12 -Devo evitar usar sistemas de delivery? Que cuidados posso ter para receber entregas sem risco?

– É possível receber delivery em casa, tomando alguns cuidados. Na visão de Fernando Bellissimo, professor da Faculdade de Medicina da USP de Ribeirão Preto, o mais importante é ficar a uma certa distância do entregador. “Se for usar o cartão para pagar na hora, depois deve-se passar álcool na mão e no cartão. E, eventualmente, usar máscara para esse contato”, afirma. A virologista Juliana Cortines, da Universidade Federal do Rio de Janeiro (UFRJ), dá orientações adicionais: “O ideal é higienizar a embalagem com água e sabão ou álcool. E não esquecer de lavar as mãos”, recomenda. “Outra ideia é pagar o delivery com cartão de crédito pelo aplicativo para diminuir o contato na hora da entrega.”

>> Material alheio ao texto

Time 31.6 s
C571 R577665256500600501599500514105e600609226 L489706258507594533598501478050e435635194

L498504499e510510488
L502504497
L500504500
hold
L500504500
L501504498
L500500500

13 – Quais cuidados devo ter com contas e outras encomendas que chegam pelos correios e outros meios de entrega? Devo passar álcool em gel nas contas?

– Especialistas concordam que o mais importante neste caso é lavar as mãos depois de manusear esses objetos.

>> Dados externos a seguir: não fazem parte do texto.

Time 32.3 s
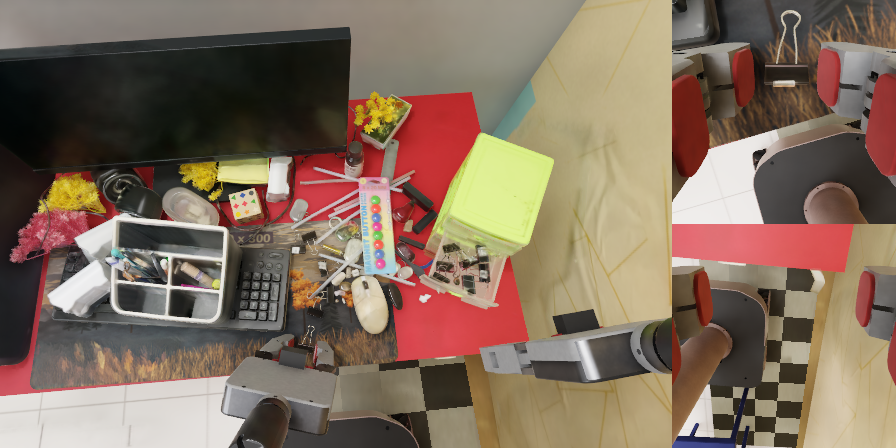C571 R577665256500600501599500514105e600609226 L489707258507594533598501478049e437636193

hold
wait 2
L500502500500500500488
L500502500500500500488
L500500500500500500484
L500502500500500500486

14 – É preciso tomar banho a cada vez que descer para pegar delivery ou correspondência?

– Luis Fernando Waib, médico infectologista membro da Sociedade Brasileira de Infectologia (SBI), diz que o banho não é necessário, mas que é importante lavar as mãos após buscar encomendas na portaria.

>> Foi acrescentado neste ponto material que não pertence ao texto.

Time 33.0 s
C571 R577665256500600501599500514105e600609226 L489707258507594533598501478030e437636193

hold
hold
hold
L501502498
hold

15 – Quais os cuidados com roupas e sapatos quando a gente vem da rua? Devem ser lavados sempre? E os sapatos?

– Há uma possibilidade de infecção pelo coronavírus por meio de roupas, mas não é preciso pânico: a principal área de infecção continua sendo as mãos. Segundo especialistas, as roupas devem ser lavadas normalmente, com água e sabão. No caso de profissionais da saúde, deve-se colocar as roupas para lavar após retornar dos hospitais. Pessoas diagnosticadas com a doença devem ter suas roupas lavadas separadamente. Sobre sapatos, Plínio Trabasso, médico infectologista da Unicamp, afirma que é importante retirar o calçado utilizado na rua ao entrar dentro de casa. “Isso é importante em todas as situações, mas é fundamental para quem tem criança pequena, engatinhando, e mesmo os  filhos um pouco maiores, porque as crianças costumam levar praticamente tudo à boca, e assim a contaminação é muito provável de ocorrer”, afirma.

16 – O vírus fica no cabelo? E no pelo do cachorro?

– Não há consenso entre os especialistas neste ponto. Alguns dizem que o caminho para a contaminação em contato com cabelo e cachorro exige uma sequência de eventos que a torna improvável. Outros, entretanto, recomendam que os cabelos sejam lavados após saídas na rua. Lave normalmente, como faz no banho.